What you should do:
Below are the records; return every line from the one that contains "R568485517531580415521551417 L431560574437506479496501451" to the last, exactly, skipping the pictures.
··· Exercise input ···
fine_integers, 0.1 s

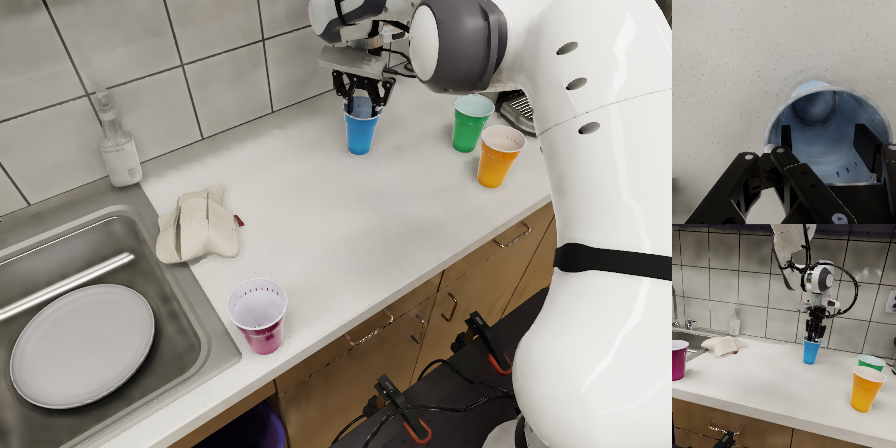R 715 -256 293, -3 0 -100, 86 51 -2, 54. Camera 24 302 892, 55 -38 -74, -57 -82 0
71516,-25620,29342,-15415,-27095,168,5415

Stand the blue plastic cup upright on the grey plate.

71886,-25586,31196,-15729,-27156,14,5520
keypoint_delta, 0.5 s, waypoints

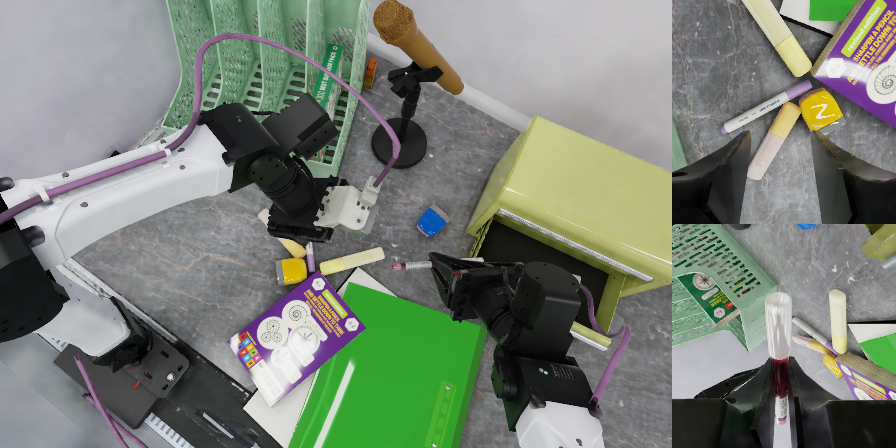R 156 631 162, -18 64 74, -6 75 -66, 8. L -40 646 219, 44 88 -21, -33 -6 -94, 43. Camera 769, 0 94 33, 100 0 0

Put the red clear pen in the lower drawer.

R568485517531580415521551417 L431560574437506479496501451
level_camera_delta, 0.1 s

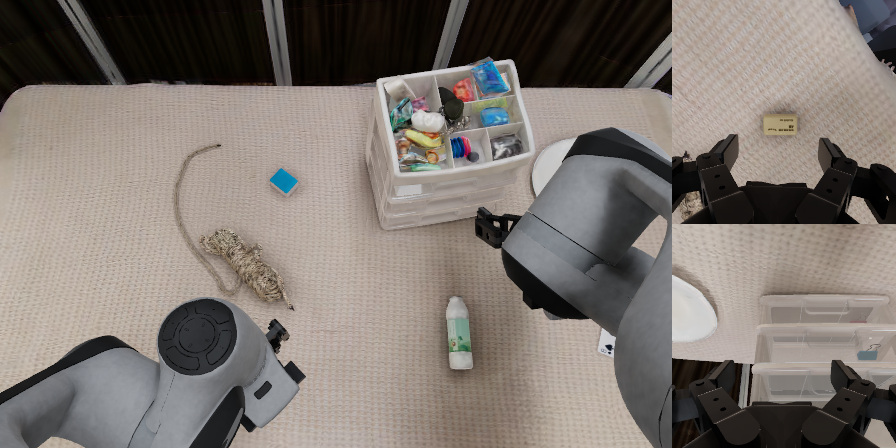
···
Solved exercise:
R568485517531580415521551417 L431560574437506479496501451
level_camera_delta, 0.1 s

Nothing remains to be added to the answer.